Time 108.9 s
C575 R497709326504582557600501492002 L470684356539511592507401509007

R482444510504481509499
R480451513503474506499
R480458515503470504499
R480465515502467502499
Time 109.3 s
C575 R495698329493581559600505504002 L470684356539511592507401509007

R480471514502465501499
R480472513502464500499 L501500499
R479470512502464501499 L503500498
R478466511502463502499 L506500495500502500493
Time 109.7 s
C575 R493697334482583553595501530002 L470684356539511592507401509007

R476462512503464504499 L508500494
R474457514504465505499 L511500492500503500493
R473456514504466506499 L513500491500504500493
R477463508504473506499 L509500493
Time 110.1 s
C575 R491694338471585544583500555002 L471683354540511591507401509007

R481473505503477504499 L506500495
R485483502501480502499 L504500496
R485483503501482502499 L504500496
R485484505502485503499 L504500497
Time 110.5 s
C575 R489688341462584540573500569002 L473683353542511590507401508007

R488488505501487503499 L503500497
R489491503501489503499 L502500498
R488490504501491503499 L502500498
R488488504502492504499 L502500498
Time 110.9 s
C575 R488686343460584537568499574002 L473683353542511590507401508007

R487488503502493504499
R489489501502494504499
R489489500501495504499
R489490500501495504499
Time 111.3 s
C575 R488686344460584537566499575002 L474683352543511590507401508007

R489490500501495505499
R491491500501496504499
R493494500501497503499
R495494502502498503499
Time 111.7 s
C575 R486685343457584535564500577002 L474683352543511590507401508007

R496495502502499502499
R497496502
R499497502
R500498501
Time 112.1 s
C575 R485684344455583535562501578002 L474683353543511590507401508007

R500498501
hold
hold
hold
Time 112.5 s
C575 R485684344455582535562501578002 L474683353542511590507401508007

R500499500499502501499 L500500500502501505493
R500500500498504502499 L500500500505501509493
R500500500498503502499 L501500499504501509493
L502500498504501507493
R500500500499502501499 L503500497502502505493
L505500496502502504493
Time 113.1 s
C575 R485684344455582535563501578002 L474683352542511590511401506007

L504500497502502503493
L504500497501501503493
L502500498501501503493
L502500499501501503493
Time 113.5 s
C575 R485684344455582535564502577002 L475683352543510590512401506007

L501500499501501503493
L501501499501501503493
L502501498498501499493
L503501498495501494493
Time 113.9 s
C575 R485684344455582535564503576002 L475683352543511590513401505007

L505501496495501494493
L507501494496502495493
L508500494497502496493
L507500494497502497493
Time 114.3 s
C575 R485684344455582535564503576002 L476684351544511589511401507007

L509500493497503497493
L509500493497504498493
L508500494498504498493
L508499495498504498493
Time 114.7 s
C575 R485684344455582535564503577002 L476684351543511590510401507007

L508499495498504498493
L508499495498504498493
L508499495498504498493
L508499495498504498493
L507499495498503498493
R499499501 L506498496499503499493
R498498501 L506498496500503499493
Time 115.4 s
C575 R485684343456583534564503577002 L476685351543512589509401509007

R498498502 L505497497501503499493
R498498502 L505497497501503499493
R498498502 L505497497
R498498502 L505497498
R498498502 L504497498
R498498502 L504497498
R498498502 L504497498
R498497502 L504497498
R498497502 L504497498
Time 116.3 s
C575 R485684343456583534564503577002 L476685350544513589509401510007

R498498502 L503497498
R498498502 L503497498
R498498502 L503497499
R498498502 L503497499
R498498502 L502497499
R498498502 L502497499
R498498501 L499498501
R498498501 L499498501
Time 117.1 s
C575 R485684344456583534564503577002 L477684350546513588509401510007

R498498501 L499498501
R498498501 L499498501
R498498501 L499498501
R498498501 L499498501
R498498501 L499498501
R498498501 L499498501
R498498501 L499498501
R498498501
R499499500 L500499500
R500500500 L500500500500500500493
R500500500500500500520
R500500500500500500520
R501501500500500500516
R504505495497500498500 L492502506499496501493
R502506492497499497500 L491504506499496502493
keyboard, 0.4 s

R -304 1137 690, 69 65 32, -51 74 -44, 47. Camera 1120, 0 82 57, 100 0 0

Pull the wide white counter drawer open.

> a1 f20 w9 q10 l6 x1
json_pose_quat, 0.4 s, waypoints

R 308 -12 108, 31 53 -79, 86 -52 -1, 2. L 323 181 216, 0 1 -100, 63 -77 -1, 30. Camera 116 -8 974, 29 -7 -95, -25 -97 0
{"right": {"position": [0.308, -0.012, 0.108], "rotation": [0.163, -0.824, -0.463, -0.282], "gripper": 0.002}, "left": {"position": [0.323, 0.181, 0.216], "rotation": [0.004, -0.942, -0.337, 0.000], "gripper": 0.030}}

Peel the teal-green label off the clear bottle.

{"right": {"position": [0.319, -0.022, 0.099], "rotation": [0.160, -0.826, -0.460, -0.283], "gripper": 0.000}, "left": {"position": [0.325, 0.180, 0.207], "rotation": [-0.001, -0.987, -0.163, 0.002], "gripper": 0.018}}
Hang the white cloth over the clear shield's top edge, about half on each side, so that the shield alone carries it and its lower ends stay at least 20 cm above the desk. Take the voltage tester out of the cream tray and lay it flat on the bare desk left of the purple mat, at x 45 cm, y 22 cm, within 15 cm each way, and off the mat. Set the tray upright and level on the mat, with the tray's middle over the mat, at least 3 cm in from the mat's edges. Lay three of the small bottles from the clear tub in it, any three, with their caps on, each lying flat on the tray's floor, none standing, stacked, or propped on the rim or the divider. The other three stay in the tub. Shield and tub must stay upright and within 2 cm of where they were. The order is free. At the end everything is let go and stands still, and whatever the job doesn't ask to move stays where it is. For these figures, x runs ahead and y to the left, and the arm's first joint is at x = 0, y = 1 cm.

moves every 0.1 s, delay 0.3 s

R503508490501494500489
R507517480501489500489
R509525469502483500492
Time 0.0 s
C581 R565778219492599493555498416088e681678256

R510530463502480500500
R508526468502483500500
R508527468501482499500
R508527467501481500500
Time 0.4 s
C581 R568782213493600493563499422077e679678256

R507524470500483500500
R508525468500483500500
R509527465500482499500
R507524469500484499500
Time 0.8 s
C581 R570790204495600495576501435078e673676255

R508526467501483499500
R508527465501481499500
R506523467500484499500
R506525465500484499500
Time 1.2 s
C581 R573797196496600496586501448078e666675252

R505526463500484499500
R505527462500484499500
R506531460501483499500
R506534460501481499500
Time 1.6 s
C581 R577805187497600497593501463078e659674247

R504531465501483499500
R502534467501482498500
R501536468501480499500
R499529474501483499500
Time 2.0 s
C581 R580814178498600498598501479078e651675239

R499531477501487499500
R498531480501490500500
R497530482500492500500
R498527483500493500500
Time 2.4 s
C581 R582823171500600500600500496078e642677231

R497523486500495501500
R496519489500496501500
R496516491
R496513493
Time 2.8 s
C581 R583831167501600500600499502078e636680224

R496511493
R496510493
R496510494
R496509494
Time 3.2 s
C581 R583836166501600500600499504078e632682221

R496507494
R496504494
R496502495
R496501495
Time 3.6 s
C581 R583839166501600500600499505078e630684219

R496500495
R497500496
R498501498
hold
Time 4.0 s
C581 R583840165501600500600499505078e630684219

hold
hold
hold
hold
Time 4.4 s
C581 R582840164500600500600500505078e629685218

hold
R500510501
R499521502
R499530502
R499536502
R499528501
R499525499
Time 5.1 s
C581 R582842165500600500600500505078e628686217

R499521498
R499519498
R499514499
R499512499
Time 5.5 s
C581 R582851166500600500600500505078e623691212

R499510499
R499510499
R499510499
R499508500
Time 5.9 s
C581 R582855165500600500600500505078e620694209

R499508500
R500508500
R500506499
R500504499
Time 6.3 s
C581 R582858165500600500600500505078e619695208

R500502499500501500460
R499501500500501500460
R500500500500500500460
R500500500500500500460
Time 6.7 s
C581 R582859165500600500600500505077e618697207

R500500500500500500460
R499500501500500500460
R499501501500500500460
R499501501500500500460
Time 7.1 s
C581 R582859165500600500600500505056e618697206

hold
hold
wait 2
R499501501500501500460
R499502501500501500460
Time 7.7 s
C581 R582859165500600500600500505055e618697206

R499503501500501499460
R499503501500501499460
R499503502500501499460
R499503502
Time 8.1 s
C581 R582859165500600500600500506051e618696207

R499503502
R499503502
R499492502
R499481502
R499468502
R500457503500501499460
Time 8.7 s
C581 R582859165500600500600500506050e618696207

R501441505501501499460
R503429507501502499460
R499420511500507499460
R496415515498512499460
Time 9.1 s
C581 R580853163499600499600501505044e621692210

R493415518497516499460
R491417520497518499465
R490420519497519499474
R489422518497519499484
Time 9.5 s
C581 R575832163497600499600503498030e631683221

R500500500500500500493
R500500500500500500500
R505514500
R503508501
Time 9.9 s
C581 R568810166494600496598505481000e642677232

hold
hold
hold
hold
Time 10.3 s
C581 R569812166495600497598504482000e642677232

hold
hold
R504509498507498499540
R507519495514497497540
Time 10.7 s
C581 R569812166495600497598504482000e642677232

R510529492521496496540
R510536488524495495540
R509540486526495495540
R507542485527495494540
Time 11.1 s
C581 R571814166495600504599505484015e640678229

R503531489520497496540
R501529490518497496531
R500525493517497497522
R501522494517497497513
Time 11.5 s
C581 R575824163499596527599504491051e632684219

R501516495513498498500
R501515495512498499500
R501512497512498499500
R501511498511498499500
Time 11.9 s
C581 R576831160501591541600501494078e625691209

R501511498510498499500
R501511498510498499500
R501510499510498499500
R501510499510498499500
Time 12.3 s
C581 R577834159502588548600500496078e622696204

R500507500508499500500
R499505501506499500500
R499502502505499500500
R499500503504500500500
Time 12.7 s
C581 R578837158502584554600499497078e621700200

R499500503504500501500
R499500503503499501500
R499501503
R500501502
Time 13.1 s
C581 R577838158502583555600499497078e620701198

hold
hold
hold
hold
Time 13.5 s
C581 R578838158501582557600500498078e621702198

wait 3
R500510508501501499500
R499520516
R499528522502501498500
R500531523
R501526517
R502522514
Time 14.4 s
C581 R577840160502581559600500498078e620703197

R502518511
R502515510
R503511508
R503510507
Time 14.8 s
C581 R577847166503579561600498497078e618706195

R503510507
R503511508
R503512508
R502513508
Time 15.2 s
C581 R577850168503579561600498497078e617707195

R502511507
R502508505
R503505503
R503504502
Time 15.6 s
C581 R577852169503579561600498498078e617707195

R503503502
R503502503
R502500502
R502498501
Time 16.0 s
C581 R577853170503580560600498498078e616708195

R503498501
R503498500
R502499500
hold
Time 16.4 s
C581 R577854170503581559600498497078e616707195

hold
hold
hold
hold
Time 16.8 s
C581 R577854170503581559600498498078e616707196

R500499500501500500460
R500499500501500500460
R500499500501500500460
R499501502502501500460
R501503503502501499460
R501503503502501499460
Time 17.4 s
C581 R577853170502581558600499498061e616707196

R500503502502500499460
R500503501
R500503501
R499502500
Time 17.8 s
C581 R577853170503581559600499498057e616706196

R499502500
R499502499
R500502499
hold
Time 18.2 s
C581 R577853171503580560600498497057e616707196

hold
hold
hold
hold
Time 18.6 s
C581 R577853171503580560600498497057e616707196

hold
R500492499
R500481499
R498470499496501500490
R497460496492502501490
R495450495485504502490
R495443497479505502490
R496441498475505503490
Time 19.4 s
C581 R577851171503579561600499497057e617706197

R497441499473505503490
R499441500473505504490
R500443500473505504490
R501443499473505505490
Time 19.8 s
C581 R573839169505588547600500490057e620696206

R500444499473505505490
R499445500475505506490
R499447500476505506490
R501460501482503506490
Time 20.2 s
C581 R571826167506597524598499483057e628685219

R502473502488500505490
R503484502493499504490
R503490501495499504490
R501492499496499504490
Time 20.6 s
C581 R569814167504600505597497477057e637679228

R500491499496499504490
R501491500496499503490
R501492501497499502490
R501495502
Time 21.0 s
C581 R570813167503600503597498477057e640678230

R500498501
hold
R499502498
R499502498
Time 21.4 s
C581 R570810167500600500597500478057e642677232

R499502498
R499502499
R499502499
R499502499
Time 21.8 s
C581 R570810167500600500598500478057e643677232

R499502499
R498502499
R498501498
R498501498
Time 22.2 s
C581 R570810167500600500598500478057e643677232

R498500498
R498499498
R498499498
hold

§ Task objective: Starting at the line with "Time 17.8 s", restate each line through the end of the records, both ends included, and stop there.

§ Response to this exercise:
Time 17.8 s
C581 R577853170503581559600499498057e616706196

R499502500
R499502499
R500502499
hold
Time 18.2 s
C581 R577853171503580560600498497057e616707196

hold
hold
hold
hold
Time 18.6 s
C581 R577853171503580560600498497057e616707196

hold
R500492499
R500481499
R498470499496501500490
R497460496492502501490
R495450495485504502490
R495443497479505502490
R496441498475505503490
Time 19.4 s
C581 R577851171503579561600499497057e617706197

R497441499473505503490
R499441500473505504490
R500443500473505504490
R501443499473505505490
Time 19.8 s
C581 R573839169505588547600500490057e620696206

R500444499473505505490
R499445500475505506490
R499447500476505506490
R501460501482503506490
Time 20.2 s
C581 R571826167506597524598499483057e628685219

R502473502488500505490
R503484502493499504490
R503490501495499504490
R501492499496499504490
Time 20.6 s
C581 R569814167504600505597497477057e637679228

R500491499496499504490
R501491500496499503490
R501492501497499502490
R501495502
Time 21.0 s
C581 R570813167503600503597498477057e640678230

R500498501
hold
R499502498
R499502498
Time 21.4 s
C581 R570810167500600500597500478057e642677232

R499502498
R499502499
R499502499
R499502499
Time 21.8 s
C581 R570810167500600500598500478057e643677232

R499502499
R498502499
R498501498
R498501498
Time 22.2 s
C581 R570810167500600500598500478057e643677232

R498500498
R498499498
R498499498
hold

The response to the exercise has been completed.